In summary, this thesis provides additional support for designating M. aoteanus as the appropriate binomial for the native New Zealand Mytilus species. Both morphometric and molecular evidence clearly distinguish M. aoteanus from the co-existing M. galloprovincialis, despite their similar feeding physiology (described here) and settlement behaviours (described elsewhere). However, ongoing hybridisation and gene flow within New Zealand could jeopardize the genetic integrity of M. aoteanus.
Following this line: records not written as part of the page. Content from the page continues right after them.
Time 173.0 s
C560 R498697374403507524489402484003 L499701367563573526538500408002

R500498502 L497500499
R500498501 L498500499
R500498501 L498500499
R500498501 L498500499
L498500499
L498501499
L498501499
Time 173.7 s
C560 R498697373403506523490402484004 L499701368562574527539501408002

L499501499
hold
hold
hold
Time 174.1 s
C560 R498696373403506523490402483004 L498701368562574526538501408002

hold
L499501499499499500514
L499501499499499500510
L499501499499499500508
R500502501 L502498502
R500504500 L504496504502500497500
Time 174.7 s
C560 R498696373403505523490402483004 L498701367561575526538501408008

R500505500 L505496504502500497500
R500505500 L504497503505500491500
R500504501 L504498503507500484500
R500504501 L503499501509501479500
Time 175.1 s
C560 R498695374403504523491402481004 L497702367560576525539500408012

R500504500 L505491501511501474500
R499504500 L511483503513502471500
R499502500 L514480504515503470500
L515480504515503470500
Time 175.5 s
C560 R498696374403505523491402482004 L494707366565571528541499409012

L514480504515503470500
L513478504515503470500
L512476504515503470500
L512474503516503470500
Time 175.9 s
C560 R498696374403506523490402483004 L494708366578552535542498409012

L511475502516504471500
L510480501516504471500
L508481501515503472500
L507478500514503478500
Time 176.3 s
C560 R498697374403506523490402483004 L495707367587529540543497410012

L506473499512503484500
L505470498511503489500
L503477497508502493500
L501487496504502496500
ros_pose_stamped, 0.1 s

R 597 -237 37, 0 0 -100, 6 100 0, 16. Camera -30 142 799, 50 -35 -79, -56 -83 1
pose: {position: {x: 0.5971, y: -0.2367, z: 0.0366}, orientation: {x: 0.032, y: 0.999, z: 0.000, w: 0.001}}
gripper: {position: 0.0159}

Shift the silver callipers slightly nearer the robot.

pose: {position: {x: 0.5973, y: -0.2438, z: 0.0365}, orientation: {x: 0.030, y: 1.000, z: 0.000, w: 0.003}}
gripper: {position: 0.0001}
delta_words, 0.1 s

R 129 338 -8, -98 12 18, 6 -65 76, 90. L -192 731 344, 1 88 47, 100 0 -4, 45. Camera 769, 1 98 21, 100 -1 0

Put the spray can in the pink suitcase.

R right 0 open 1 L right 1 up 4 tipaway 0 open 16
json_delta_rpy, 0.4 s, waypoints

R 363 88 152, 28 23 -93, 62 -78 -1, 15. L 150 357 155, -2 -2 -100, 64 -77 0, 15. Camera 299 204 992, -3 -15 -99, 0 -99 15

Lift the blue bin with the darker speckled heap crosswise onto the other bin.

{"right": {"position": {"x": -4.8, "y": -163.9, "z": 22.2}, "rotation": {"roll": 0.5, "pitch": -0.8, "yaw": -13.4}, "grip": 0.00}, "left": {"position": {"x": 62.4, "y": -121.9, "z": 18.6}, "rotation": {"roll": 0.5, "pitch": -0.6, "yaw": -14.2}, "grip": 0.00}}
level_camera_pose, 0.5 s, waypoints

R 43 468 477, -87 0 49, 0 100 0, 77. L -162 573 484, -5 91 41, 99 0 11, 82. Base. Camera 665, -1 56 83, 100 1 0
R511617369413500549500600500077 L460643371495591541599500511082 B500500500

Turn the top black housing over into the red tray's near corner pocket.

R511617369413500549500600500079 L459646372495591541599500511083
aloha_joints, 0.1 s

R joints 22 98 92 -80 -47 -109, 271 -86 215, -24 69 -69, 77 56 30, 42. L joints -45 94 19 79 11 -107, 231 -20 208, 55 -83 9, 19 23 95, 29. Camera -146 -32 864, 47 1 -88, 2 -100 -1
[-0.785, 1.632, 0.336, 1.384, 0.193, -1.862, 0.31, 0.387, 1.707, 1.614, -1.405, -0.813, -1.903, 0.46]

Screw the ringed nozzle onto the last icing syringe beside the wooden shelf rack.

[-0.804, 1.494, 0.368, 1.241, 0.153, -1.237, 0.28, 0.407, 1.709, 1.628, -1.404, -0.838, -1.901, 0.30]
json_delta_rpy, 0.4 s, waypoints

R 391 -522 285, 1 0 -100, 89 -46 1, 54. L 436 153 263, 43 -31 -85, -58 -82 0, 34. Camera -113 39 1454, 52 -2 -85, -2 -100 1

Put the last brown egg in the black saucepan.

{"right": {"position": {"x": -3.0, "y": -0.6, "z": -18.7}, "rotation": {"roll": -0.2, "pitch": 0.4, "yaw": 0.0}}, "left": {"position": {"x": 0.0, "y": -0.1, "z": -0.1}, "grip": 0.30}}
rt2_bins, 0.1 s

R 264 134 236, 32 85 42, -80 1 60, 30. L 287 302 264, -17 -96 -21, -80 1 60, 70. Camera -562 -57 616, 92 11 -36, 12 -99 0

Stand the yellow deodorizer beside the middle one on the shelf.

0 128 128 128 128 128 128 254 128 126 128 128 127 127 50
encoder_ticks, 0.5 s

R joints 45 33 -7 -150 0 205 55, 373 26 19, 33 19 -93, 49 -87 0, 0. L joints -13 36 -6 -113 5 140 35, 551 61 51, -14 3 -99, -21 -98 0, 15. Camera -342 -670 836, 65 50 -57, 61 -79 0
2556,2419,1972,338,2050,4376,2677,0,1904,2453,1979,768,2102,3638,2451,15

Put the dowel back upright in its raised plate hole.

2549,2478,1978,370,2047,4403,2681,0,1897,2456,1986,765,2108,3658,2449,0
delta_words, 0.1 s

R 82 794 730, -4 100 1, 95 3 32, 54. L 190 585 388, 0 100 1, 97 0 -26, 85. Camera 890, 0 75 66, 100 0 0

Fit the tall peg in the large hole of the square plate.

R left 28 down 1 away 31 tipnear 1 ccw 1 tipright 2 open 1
Therefore, further research into the physiological responses and phenotypic traits of M. aoteanus is crucial to better understand the distinctions between M. aoteanus and M. galloprovincialis and to develop effective strategies for mitigating the impact of the invasive species on M. aoteanus. Finally, this research contributes to our understanding of the challenges posed by blue mussel fouling in the Greenshell™ industry. This knowledge may lead to the development of more robust tools for predicting and managing the adverse effects of this group on the industry.